VAKUFORM is – and only if VAKUFORMs customer has fulfilled his obligation

to report the defect in terms of the german commercial code- liable for the

expenses of the customer only according to the following provisions:

a) VAKUFORM commits itself to immediately report the demand of the consumer

for removal of the defect, which was reported to VAKUFORM by its

customer, to VAKUFORMs supplier for removal of the defect and assigns its

claims against its supplier in the terms of § 478, 479 of the german civil code to

its customers at this moments already and the customer accepts this assignment.

The right of the customer to cancel the contract is excluded.

b) If the enforcement of this assigned claims fails or VAKUFORM itself is the

manufacturer of the defect goods, it remains as it is stated in the statutes with

the exception, that the customer can only demand compensation for those expenses

he had with regard to section IX of these general terms and conditions.
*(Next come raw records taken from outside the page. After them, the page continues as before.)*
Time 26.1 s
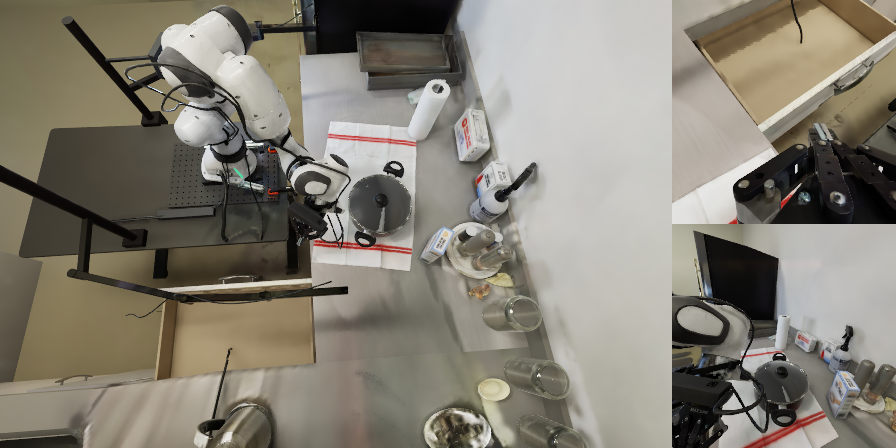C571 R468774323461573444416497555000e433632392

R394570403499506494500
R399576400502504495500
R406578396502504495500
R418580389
9. If there is only slight negligence on the side of VAKUFORM or its legal representatives

or assistants in performance, the liability is limited to the predictable,

contract-typical, direct average damage taking into account the type of goods,

services or work. Claims for damages, regardless on which legal reason they

are based, even because of breach of duty at the moment of conclusion of the

contract or breach of contract during performance or tort (§ 823 german civil

code) against VAKUFORM, its assistants in performance or helpers are – as far

as possible in terms of the statutes – excluded.
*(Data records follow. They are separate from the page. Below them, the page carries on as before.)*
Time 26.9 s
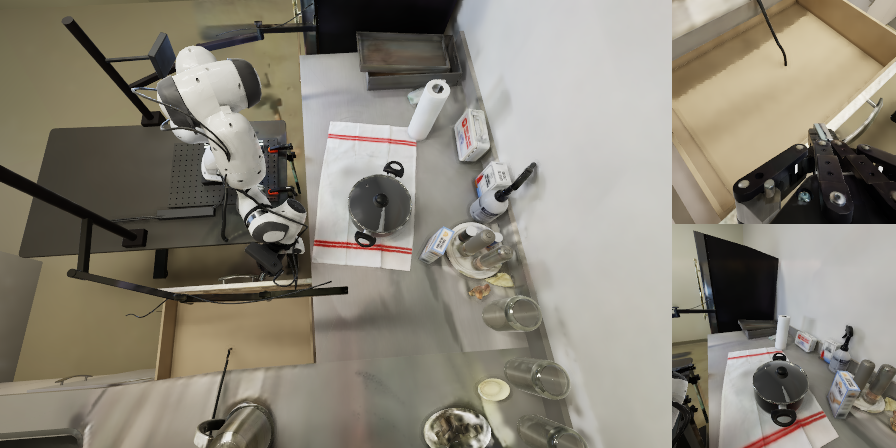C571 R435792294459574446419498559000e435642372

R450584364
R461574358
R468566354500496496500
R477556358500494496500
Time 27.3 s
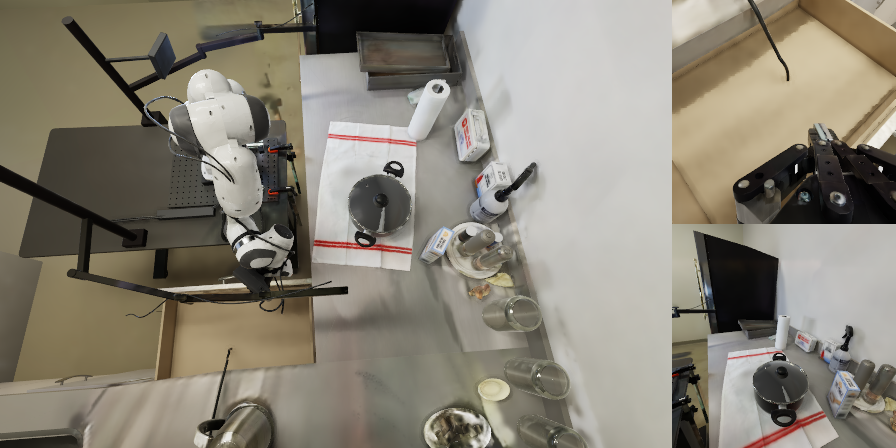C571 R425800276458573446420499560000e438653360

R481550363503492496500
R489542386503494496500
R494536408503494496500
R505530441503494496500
For damages which have not occured to the goods or services which VAKUFORM

has delivered or for damages resulting from gross negligence of VAKUFORM

or from intentional or gross negligent breach of duty of its legal representatives

or assistants in performance. VAKUFORM is liable only up to the amount of

the delivered goods, unless there is a culpable harm of life, body or health of the

customer by VAKUFORM, its legal representatives or assistants in performance.

10. The use and converting of the purchased goods is on the risk of the buyer, the

instuctions given in spoken word, in written and pictures is just an advice without

any responsibility, also with reagard to possible industrial property rights of third

parties and does not set the customer free from his duty to check if the products

are suitable for the intended operation and purpose. However should a liability

of VAKUFORM come into question, it is limited to the amount of the delivered

products.

11. Informations regarding the products are general informations, which must not

be seen as a n alternative to an individual therapie or medical examination by a

doctor or alternative practioner, in case these information refer to health issues.

The customer is obliged to check the goods with regard to his individual requirements.

None of the products we offer must be understood as remedies. We are

not liable for any damage resulting from a false appliance. As a matter of course

the individual compatibility also can not be guaranteed.

12. Only the description of the manufacturer is hold to be agrreed on as to the

condition of the goods. Public comments or sales promotion of the manufacturer

are not hold to be agrred on as condition of the products.

X. Place of delivery, jurisdiction, other provisions

The place of jurisdiction is our domicile for all disputes arising from the contract.

Only german law is applicable. In case any of the provisions of these general terms

and conditions is void, this does not affect the validity of the other provisions,

especially not the fact that the other party remains binded by the contract.